L’accréditation obligatoire décidée en 2010, qui devra concerner désormais 100 % de l’activité du laboratoire en 2020, a achevé de mettre sous pression la profession, qui a subi par ailleurs une longue série de baisses de tarifs.
Nous sommes évidemment attachés à la sécurité sanitaire et au renforcement de la qualité, mais nous continuons de penser qu’une accréditation à marche forcée, même si j’admets que le texte issu de la CMP accorde des délais et prévoit des paliers, peut renforcer le risque de financiarisation de ce secteur.
Devant le coût qu’elle représente, un grand nombre de petits laboratoires indépendants et de proximité seront en effet dans l’obligation de renoncer à leur activité. D’ailleurs, aujourd’hui, les plus anciens se hâtent de vendre et les plus jeunes hésitent à rejoindre la profession.

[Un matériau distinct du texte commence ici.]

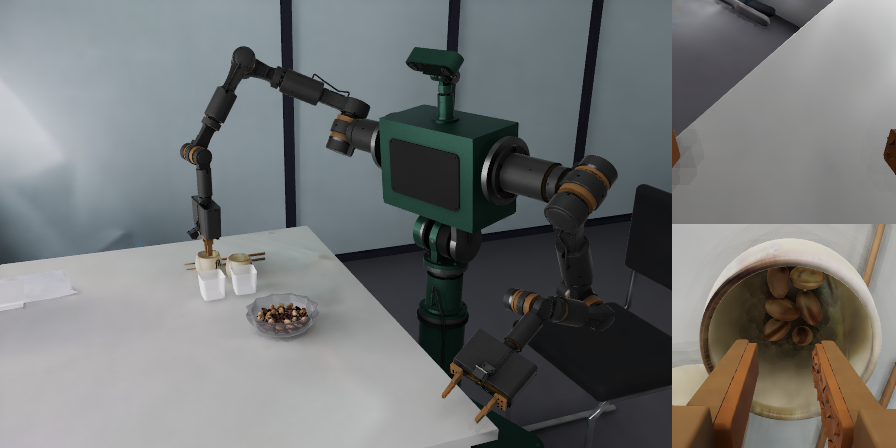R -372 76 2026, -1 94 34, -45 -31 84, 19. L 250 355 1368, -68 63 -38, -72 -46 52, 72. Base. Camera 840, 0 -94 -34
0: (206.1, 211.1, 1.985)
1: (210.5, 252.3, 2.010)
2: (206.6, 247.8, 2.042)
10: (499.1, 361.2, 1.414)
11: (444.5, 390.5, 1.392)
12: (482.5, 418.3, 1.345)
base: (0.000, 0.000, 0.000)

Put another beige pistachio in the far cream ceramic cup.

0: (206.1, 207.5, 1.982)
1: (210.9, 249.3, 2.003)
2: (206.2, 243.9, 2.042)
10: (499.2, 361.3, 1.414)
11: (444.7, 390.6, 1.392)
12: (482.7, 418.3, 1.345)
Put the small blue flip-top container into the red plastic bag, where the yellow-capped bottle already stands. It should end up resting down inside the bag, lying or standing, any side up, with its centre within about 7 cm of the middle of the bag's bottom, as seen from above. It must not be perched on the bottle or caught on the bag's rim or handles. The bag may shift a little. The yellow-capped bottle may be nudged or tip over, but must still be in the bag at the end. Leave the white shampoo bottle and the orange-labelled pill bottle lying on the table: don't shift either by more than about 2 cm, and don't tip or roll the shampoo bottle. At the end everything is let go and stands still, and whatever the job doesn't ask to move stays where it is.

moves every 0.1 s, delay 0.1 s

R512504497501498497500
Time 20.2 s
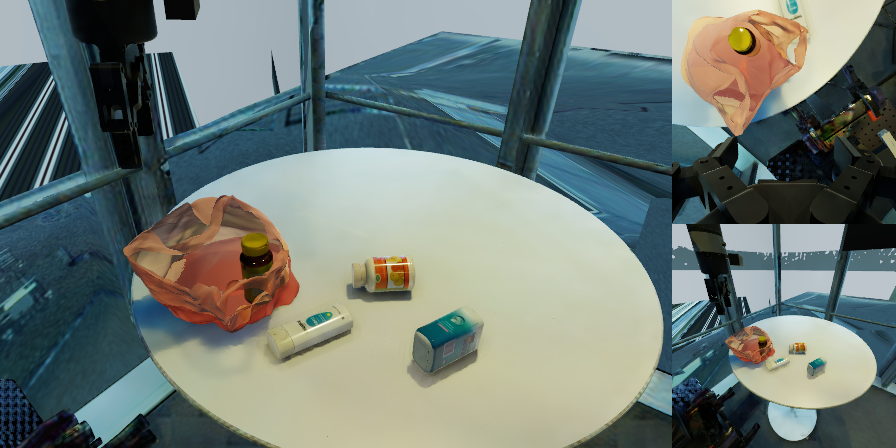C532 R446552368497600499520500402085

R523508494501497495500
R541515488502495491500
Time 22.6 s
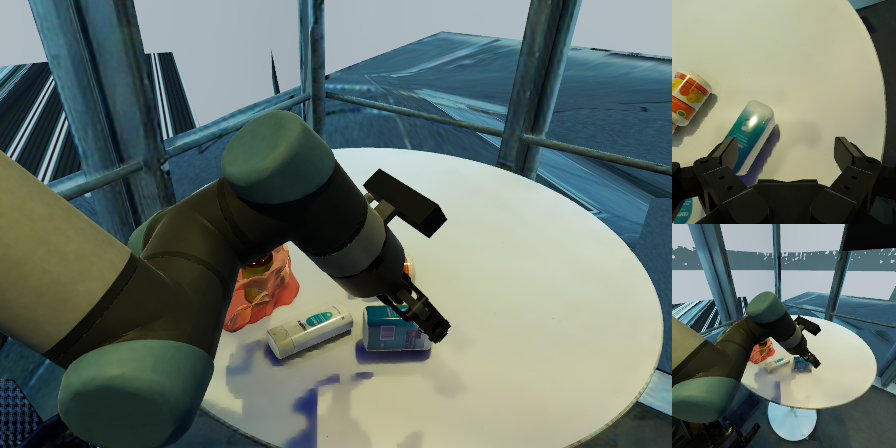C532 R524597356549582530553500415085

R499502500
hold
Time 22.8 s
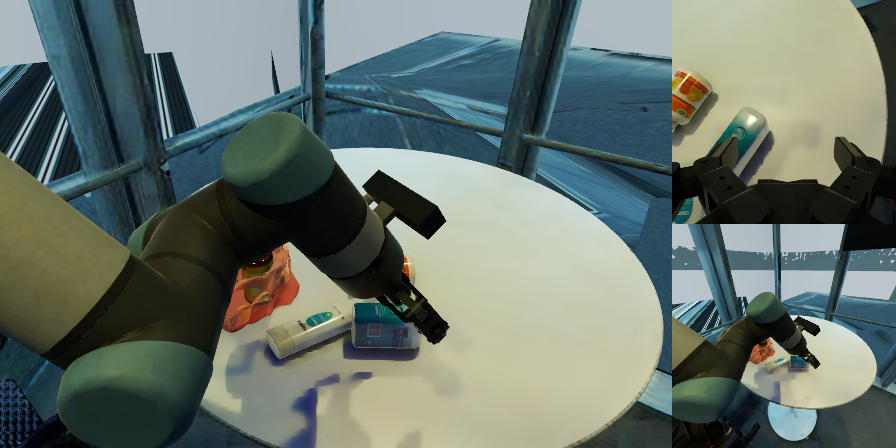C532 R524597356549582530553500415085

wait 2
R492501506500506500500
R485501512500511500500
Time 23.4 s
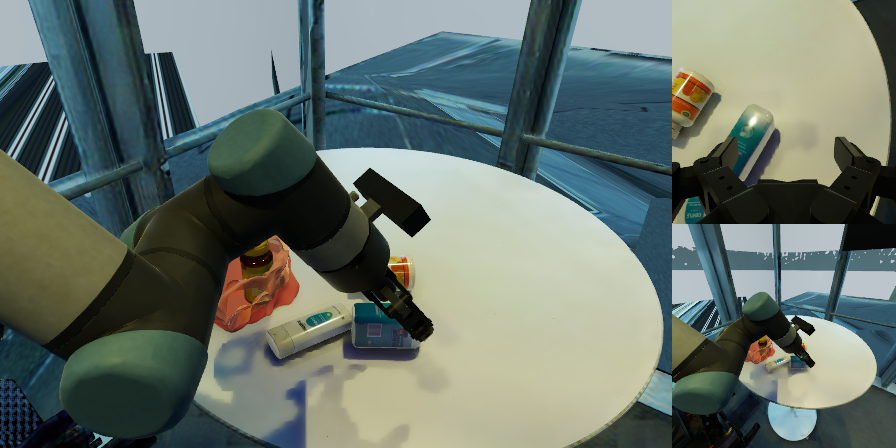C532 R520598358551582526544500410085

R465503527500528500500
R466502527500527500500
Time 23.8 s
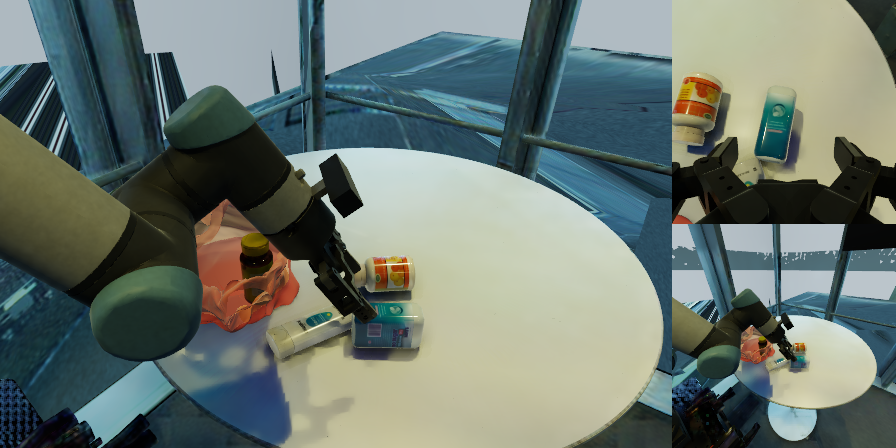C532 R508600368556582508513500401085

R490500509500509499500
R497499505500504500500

C’est du pain béni – le mot est un peu malheureux dans notre République ! – pour les grands groupes financiers, qui sont déjà à la manœuvre pour faire de la biologie médicale, comme malheureusement d’autres secteurs de la santé, un marché juteux et sans risque, puisqu’il est in fine solvabilisé par l’assurance maladie. Nul doute que ces opérateurs arriveront toujours à contourner les quelques dispositions contenues dans cette proposition de loi.
Nous regrettons la suppression de l’article 10 bis, qui encadrait les tarifs du COFRAC, le Comité français d'accréditation, un organisme indépendant. Notre rapporteur, dont je tiens ici à saluer le travail et le sérieux, a suggéré de faire figurer ce sujet parmi les enquêtes sollicitées auprès de la Cour des comptes ; nous soutenons pleinement une telle proposition.

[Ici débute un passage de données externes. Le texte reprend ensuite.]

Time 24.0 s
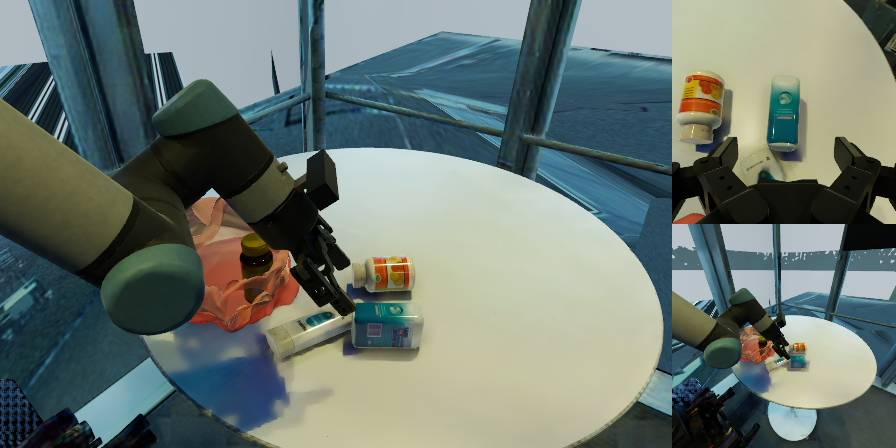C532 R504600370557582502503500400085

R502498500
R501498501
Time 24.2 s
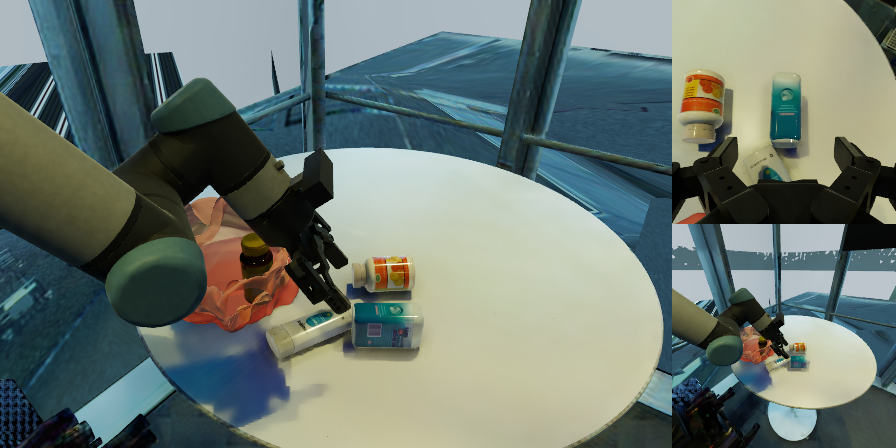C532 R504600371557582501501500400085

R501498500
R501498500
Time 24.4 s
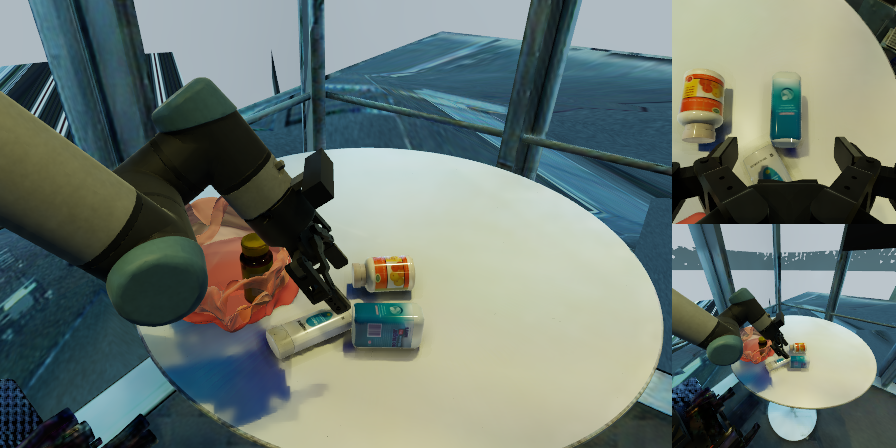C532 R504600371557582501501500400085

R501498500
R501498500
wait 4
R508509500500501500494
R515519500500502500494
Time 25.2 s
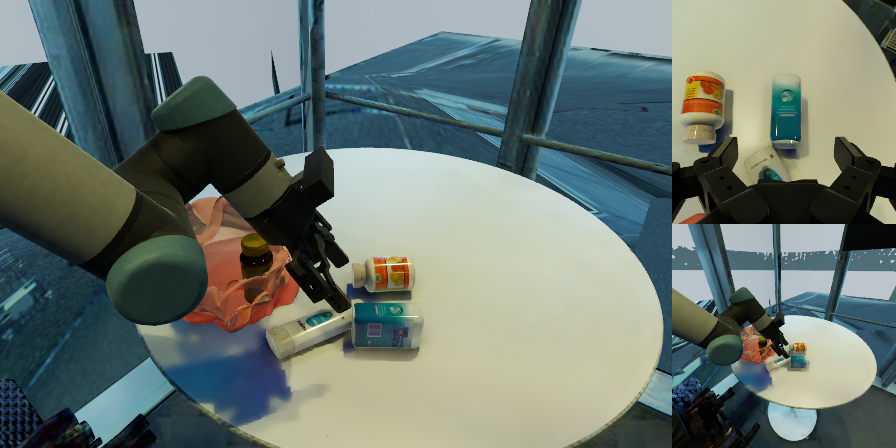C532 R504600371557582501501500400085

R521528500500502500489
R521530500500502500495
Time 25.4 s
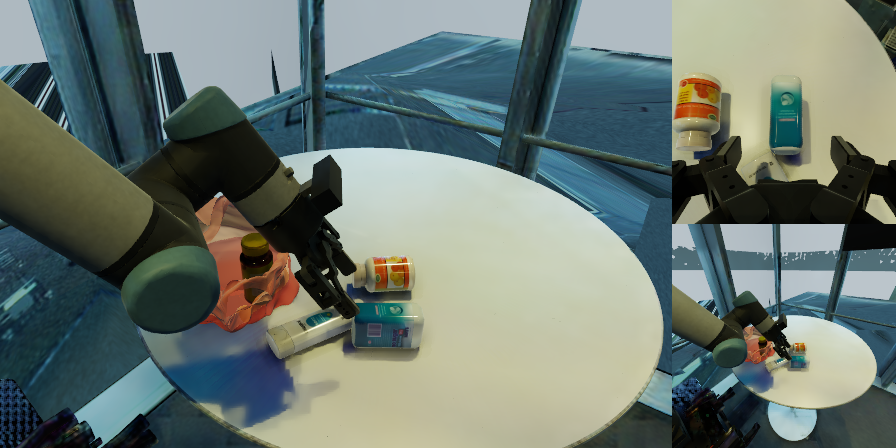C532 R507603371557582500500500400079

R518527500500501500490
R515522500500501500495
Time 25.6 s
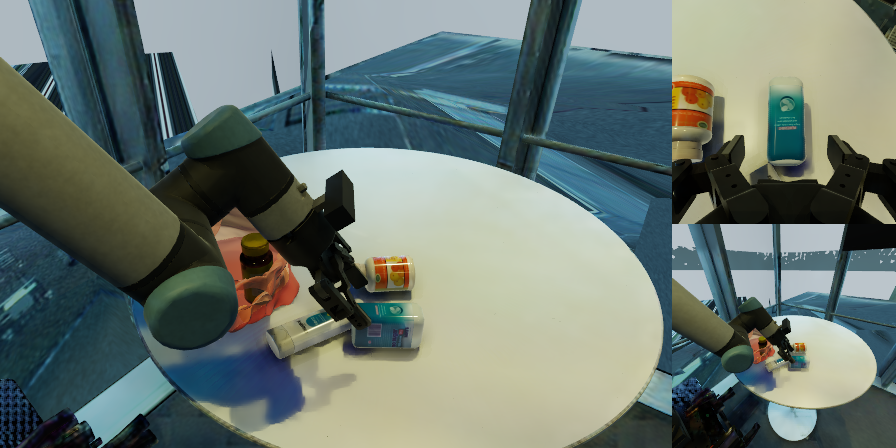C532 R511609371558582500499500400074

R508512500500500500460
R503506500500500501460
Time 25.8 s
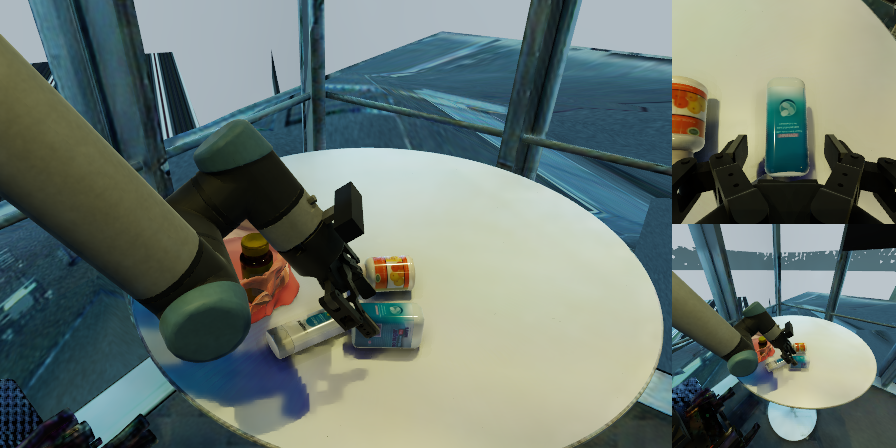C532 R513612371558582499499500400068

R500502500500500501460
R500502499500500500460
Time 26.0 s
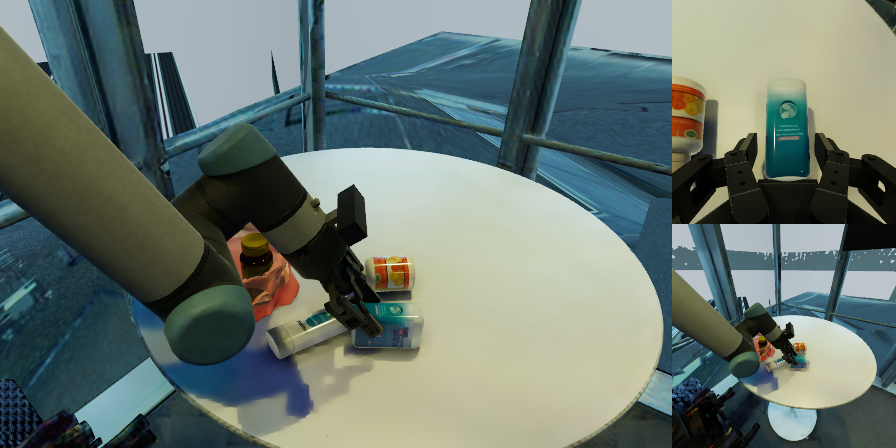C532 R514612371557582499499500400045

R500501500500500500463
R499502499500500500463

Que dire du sort réservé à nos amendements en faveur des jeunes biologistes ? À notre grande satisfaction, la CMP a réintroduit à l’article 8 le principe d’une participation minimale des jeunes biologistes associés, adopté au Sénat sur l’initiative, notamment, de Gilbert Barbier, puis écarté par l’Assemblée nationale.
Le statut d’associé ultraminoritaire place en effet les jeunes biologistes dans une situation précaire, les rendant licenciables à merci. Sa suppression n’est pas une solution sans inconvénient, car il faudra bien trouver un moyen d’assurer la transmission intergénérationnelle. Or nous n’observons aucun effort de réflexion en ce sens à la lecture de l’amendement déposé par le Gouvernement, bien que nous ayons essayé de l’analyser sous tous les angles.

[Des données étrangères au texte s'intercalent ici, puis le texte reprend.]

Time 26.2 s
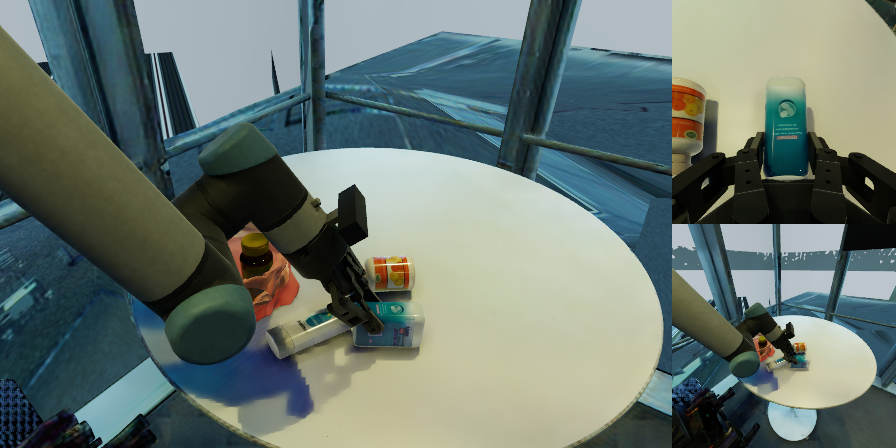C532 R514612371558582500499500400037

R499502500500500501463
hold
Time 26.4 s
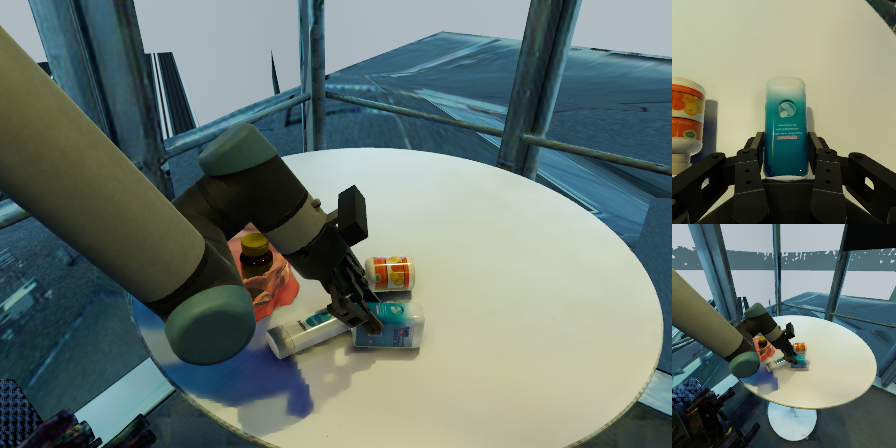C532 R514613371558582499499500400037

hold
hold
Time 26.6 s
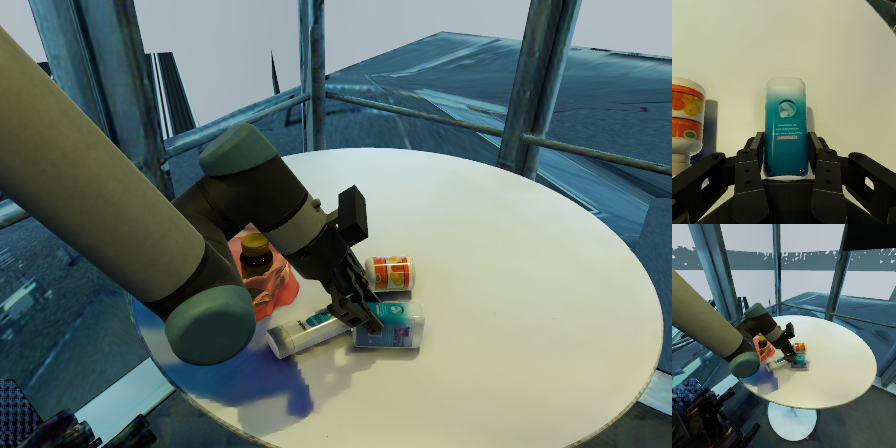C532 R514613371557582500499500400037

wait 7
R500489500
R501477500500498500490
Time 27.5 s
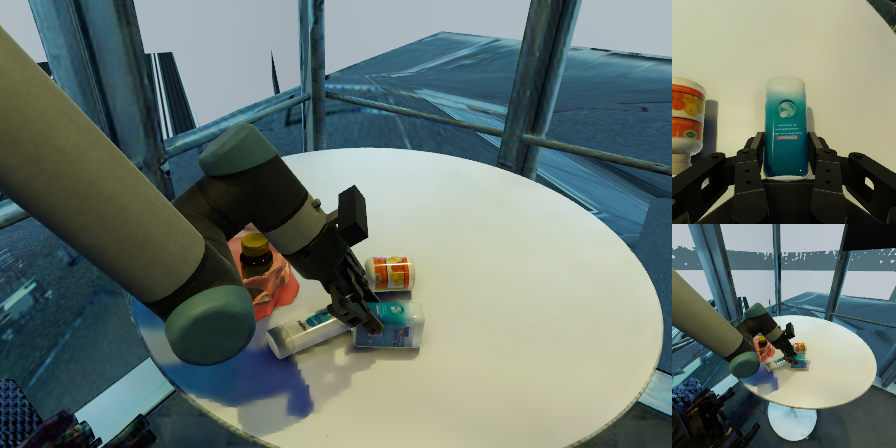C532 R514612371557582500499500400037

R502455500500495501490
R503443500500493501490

Enfin, nous déplorons vivement la réintroduction de l’article 6, qui avait été supprimé par le Sénat. Il y a en effet quelque paradoxe à prévoir un diplôme d’études spécialisées de biologie et à considérer que celui-ci n’est pas forcément nécessaire pour obtenir un poste en CHU. Nous persistons à penser qu’il n’y a pas de raison objective à créer une nouvelle voie dérogatoire, alors que l’ordonnance en prévoyait déjà plusieurs.
Madame la ministre, mes chers collègues, nos débats ont été riches et très instructifs, mais ils n’ont pas abouti à un texte totalement satisfaisant. Malgré de bonnes intentions, nous sommes convaincus qu’il n’atteindra pas l’objectif affiché par ses auteurs et n’empêchera pas la disparition des laboratoires indépendants et de proximité. Au contraire, le risque est grand d’une concentration de l’activité des laboratoires sur des plateaux techniques toujours plus éloignés des territoires ruraux. Enfin, je ne suis pas convaincu que son adoption effacera l’amertume de toute une profession devant la fermeture récente de laboratoires sur l’ensemble du territoire.
C’est pourquoi les membres du groupe du RDSE s’opposeront unanimement au texte issu des conclusions de la commission mixte paritaire, tout comme à l’amendement du Gouvernement.